TOTAL OVERHAUL: Ungka repairs to take more than a year—engineer

It will take one year to repair, nay overhaul, the P680-million Ungka flyover. (Photo courtesy of PROMETHEUS)

By Joseph B.A. Marzan

Motorists and commuters between Iloilo City and Pavia, Iloilo might continue to suffer traffic woes until 2024 as investigating and fixing the engineering issues of the P680-million Ungka flyover would take more than a year, according to an Ilonggo engineer on Tuesday.

Structural engineer Nilo Jardeleza told Bombo Radyo Iloilo that the repair would take very long, including government procurement procedures even as suggestions by the third-party consulting on the design would take more than one year.

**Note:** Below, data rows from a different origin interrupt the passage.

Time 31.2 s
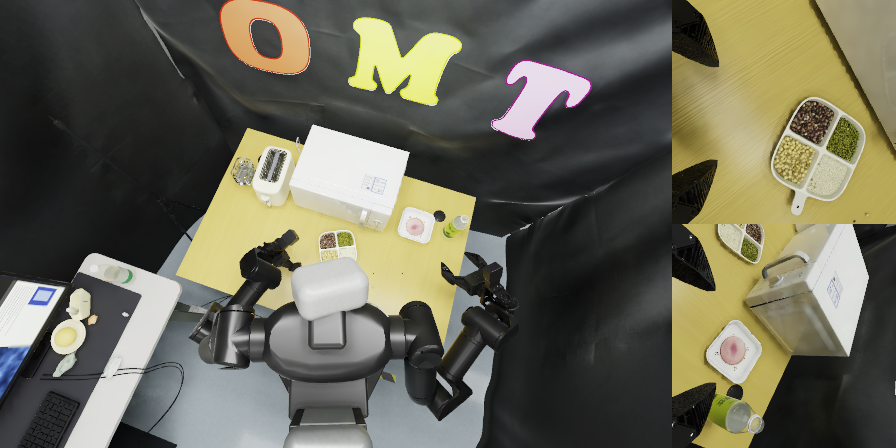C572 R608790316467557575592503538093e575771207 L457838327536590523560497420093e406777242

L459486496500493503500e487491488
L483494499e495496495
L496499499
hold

Jardeleza even suggested an overhaul of the sinking portions of the flyover if only to assure its stability and safety.

Jardeleza attended the Regional Development Council-6’s (RDC-6) infrastructure committee meeting on Dec 19, 2022 as an invited expert, where he lamented the lack of publicly-displayed details and information on the flyover.

Likewise, he said that the vertical displacement or sinking of the flyover has become excessive, citing the National Structural Code of the Philippines (NSCP) for bridges, which limits allowable displacement of 50 millimeters or less.

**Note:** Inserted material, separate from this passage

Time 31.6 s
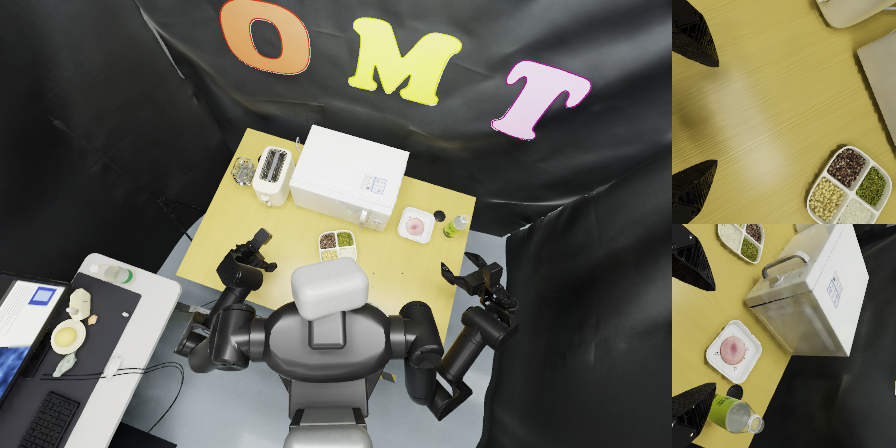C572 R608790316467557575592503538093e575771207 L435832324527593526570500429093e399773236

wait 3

“[Iloilo City Councilor] Ely Estante butted in and told me that he wasn’t interested in [the NSCP], but I told him that it was important, for us to know if the alignments had already exceeded the limit. For me, since we’ve seen the [visible] displacements, which means we have seen the limits,” Jardeleza said.

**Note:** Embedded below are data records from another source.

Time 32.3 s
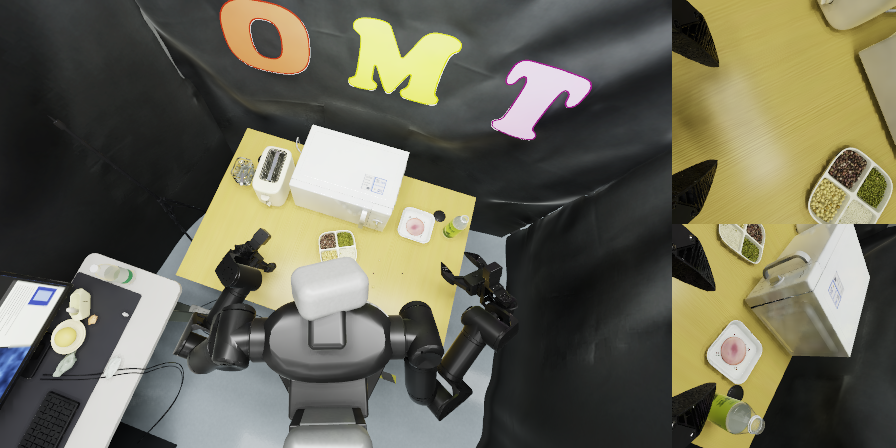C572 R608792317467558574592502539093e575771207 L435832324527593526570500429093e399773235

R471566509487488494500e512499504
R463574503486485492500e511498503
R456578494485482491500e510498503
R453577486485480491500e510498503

Jardeleza suggested redoing the foundations on Piers 4, 5, and 6 by burying them further together with a new group of board piles per foundation, as the original foundations and the 2.8-meter board piles buried 30 meters deep into the ground were no longer viable.

He cited that the Department of Public Works and Highways-Region 6 (DPWH-6) was unable to provide data as to how deep the board piles sank, although other experts said the depth should have been 49 to 50 meters.

It was also found out during the meeting that the flyover continues to sink and that the contractor, International Builders Corp., has resorted to jet grouting to arrest the movement.

Jet grouting involves injecting grout materials – usually cementitious, resinous, or solution chemical mixture – into the ground to improve soil mechanical and permeability properties.

The purpose of grouting can be either to strengthen a formation or to reduce water flow through it. It is also used to correct faults in concrete and masonry structures.

Jardeleza said that based on their engineering standards, solutions to the flyover’s issues were “simple but costly”, without needing to destroy the upper sections of the superstructure which includes the girders and the carriageways.

“We have to build the superstructure and adjust it back to the original level. Then, there needs to be a new soil investigation conducted. The piers, their caps, and the sunken board piles are no longer useful and should be demolished and replaced by new ones, which would be group board piles around the piers and the original board this time, and anchor them at the second-most strong layer, then those would be the new foundations,” he said.

“In the meantime, the superstructure should be suspended and would be eventually carried by the new piers. They should be placed with stands and used with jacks. It’s not retrofitting, but something brand new because the older foundation was already unviable and should just be buried underneath,” he added.

Monday’s committee meeting, which focused on the situation at the flyover in Pavia, resulted in an RDC-6 resolution urging the DPWH-6 to expedite the engagement of a third-party consultant by using the negotiated contracting process and to consistently provide periodic updates to the council via the Regional Project Management Council.

The flyover was fully opened to the public in the early part of September 2022, but it was closed again two weeks later after Daily Guardian first reported the sinking foundations of the structure.

The flyover is one of the legacy projects of former senator Franklin Drilon before he retired from politics after the May 2022 elections.